Manual, expert delineation of image structures enables in vivo quantification of focal disease effects and serves as the basis for important studies of neurodegeneration (Studholme et al., 2004). Expert structural measurements from images also provide the gold-standard of anatomical evaluation. The manual approach remains, however, severely limited by the complexity of labeling 256³ or more voxels. Such labor is both time consuming and expensive to support, while the number of individual experts available for such tasks is limited. A third significant difficulty is the problem of inter-rater variability which limits the reliability of manual labeling (Sparks et al., 2002). While rarely available for large-scale data processing, an expert eye remains valuable for limited labeling tasks that give a basis for algorithmic evaluation.

Deformable image registration algorithms are capable of functioning effectively in time-sensitive clinical applications (Dawant et al., 2003) and high-throughput environments and are used successfully for automated labeling and measurement research tasks. One challenge is reliable performance on non-standard data, as in studies of potentially severe neurodegenerative disorders. These types of images violate the basic assumptions of small deformations and/or simple intensity relationships used in many existing image registration methods.

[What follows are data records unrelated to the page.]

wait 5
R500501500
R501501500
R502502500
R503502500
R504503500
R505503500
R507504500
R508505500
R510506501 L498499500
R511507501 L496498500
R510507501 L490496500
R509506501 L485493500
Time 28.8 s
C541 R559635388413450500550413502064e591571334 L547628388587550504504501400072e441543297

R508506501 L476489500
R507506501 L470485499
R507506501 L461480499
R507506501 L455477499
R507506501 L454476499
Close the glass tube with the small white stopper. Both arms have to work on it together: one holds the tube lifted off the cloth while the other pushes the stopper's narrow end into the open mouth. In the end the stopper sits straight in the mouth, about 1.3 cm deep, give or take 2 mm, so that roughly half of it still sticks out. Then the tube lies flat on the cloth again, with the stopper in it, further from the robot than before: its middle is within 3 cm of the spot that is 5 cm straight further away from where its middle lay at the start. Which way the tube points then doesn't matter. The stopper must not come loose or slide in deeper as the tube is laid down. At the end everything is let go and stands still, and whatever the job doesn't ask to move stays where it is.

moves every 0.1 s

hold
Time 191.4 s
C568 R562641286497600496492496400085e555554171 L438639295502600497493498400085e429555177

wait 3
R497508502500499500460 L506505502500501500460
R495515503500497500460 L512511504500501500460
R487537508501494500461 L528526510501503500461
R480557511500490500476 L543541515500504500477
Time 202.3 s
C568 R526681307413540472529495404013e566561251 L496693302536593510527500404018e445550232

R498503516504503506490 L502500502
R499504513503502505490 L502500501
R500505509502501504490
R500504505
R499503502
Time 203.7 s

Diffeomorphic image registration algorithms hold the promise of being able to deal successfully with both small (Bajcsy et al., 1983, Gee et al., 1993, Gee and Bajcsy, 1999, Peckar et al., 1998, Rueckert et al., 1999, Rogelj and Kovacic, 2006, Ashburner et al., 2000) and large deformation problems (Trouv’e, 1998, Christensen et al., 1997, Dupuis et al., 1998, Younes, 1998, Joshi and Miller, 2000, Miller et al., 2002, Beg et al., 2005, D’Agostino et al., 2003, Lorenzen et al., 2006, Vaillant et al., 2004). State of the art methods also give full space–time optimizations, are symmetric with respect to image inputs and allow probabilistic similarity measures (Avants et al., 2005b). Inverse consistent image registration (ICIR) is an additional common alternative to diffeomorphic mapping. Inverse consistency was first introduced by Thirion as an extension to his Demons algorithm (Thirion, 1998) but was popularized by Christensen and Johnson (2001) and others (Shen and Davatzikos, 2002). Symmetric methods are distinct from ICIR in that symmetric algorithms, first, guarantee that results are identical regardless of the order of input data and, second, use exact inverse transformations guaranteed by diffeomorphisms. Inverse consistency approximates symmetry by including variational penalties in the normalization optimization algorithm. Depending on the weights of the various data, regularization and inverse consistency terms, consistency may be satisfied (or not) at the expense of the other matching criterion. Furthermore, inverse consistent algorithms use approximate inverse transformations (Christensen and Johnson, 2001). Because the inverse transformations themselves are approximate, the consistency term, as well, is compromised.

Here, we develop a novel symmetric diffeomorphic optimizer for maximizing the cross-correlation in the space of topology preserving maps. The cross-correlation measure has been used in medical image registration before (Bajcsy et al., 1983, Gee et al., 1993, Hermosillo et al., 2002) and more extensively in computer vision. However, this measure has not been investigated for the diffeomorphic case. Furthermore, it has not been used in symmetric normalization or “inverse consistent” studies. Applying our novel normalization formulation to cross-correlation provides the advantage (or option) of symmetrizing the cross-correlation Euler–Lagrange equations. We show that these symmetric Euler–Lagrange equations can be computed with only minor additional computational costs. We then give a careful evaluation of the performance of our symmetric diffeomorphic algorithm for high dimensional normalization of elderly and neurodegenerative cortical anatomy. We compare the method to an elastic cross-correlation optimizer as well as the Demons algorithm which was shown to outperform other methods in a careful evaluation of inter-subject brain registration (Hellier et al., 2003).